原标题:《百鸟朝凤》中的唢呐没人爱听了,不代表“匠心”就死了

摘要: “匠心”是精神,我们不能把匠心和具体的物件,尤其是“老物件”划上等号!《百鸟朝凤》里面这唢呐啊,就是太单一了,不好听了。

现在情怀贩卖的太多,太烈,洗脑一样裹走了一大堆伪文艺青年,容不得其他人说个“不”字。可一个声音的世界太过单调,倒不妨听听其他的动静。《百鸟朝凤》里面这唢呐啊,就是太单一了,不好听了。

常言说得好:“人呐,由俭入奢易,由奢入简难”!我们的视觉、听觉、味觉也遵从这个道理。任何的文化和艺术,不能割裂开当时生产力发展水平。因为《百鸟朝凤》这部影片在“惊世一跪”前后的巨大反差,让大家倍感辛酸、凄苦,觉得现代人忘记了传统、忘记了老手艺……那过去大家生活中必不可少的锔缸锔碗、弹棉花,甚至到现在少人问津的国宝——文言文、雕版印刷、铺翠点螺又去找谁哭诉说理呢?

生产力发展,必然会产生新的事物

当年乾隆爷一句“天朝物产丰盛,无所不有,原不借外夷货物以通有无”,中国将闭关锁国的政策“传承”了这么多年,可是人们的精神需求还是一直存在的,婚丧嫁娶要有个气氛,若不与外界通有无,那就沿用老祖宗传下来的“敲锣打鼓吹唢呐”呗。

后来,西方列强用几条铁船和两次鸦片战争轰开了国门,把泱泱中华打成了半封建半殖民地的东亚病夫,妄自尊大了数百年的人们才看到外面世界的沧桑巨变。坚船利炮能杀人,外来文化可“诛心”哪!皮之不存毛将焉附,当凤冠霞帔都渐渐被教堂白纱所取代,唢呐又怎会喧嚣如常?

很久之前,唢呐匠到主人家要坐太师椅,要有接师仪式,乡人要小心翼翼陪着笑脸,那是因为唢呐吹的好是手艺,普通老百姓太需要这门手艺,有求于人自当毕恭毕敬;现在,唢呐在人们的生活中可有可无,吹着唢呐讨钱的乞丐也并不比端着盆讨钱的乞丐收入多。因此,这些老手艺衰微于历史的长河中有一定的必然性——他们已经没有市场需求了。市场需求又是谁决定的?——生产力。
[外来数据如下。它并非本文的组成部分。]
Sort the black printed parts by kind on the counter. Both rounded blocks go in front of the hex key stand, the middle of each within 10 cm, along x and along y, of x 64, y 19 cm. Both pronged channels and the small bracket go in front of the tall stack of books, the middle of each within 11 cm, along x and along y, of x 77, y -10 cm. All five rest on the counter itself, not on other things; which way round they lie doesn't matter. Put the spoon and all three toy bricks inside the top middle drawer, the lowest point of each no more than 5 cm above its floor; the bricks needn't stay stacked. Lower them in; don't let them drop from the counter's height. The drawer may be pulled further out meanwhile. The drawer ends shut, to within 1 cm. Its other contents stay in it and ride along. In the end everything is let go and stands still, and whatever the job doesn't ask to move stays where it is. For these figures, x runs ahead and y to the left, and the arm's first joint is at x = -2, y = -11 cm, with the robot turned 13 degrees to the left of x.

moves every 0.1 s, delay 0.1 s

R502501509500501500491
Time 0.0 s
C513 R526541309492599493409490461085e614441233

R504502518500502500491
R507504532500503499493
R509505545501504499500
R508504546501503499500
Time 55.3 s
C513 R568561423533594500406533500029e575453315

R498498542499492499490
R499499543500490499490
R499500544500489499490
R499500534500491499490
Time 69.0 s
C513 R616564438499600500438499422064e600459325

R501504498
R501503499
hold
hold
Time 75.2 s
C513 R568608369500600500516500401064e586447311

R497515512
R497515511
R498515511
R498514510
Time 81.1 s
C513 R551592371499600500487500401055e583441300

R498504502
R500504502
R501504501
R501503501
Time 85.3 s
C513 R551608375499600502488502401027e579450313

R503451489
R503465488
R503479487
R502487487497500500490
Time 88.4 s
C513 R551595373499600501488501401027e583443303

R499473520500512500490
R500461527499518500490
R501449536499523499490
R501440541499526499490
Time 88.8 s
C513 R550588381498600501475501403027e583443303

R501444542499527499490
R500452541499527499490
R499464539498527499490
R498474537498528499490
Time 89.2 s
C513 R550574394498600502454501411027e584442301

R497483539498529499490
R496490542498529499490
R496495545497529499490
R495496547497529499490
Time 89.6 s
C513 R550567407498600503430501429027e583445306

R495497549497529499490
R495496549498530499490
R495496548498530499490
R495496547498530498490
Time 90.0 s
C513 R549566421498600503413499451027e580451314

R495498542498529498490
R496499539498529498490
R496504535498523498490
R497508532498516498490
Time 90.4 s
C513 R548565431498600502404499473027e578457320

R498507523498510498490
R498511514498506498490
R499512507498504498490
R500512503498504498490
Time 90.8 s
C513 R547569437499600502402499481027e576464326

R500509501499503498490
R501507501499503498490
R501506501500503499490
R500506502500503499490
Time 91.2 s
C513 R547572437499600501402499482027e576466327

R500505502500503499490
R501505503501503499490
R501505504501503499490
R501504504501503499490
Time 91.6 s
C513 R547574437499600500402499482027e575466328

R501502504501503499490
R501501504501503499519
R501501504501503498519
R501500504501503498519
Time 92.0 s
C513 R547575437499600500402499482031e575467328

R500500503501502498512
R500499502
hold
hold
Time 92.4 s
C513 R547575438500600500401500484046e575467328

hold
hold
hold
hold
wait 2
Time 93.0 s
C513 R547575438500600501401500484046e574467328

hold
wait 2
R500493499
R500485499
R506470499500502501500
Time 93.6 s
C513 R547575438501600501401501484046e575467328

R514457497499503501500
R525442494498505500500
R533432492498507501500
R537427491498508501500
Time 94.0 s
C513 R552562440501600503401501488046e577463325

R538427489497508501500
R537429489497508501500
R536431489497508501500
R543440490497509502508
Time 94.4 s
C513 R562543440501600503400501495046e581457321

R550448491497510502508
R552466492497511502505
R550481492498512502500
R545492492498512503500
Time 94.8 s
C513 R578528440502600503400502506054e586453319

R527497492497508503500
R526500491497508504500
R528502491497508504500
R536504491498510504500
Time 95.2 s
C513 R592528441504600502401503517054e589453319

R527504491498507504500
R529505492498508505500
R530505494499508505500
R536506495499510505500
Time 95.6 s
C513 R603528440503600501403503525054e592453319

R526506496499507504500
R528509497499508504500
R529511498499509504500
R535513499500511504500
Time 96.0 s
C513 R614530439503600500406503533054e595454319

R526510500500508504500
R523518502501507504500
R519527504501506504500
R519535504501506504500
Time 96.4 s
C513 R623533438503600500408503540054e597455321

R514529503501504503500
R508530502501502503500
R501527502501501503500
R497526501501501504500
在我看来,生产力的发展是辆巨大的列车,它前行的每一分钟都会产生新的科技、事物和文化。不想搭乘这趟列车,不愿顺应这种变化的,自然会被碾压,被抛弃。用长矛和枪决斗,你认为谁会拼过谁?

就算没有机器,也会有不断消亡的职业

我们再谈谈《百鸟朝凤》制片人方励那“惊世一跪”,往深了看,就两个字—— “痴、执”。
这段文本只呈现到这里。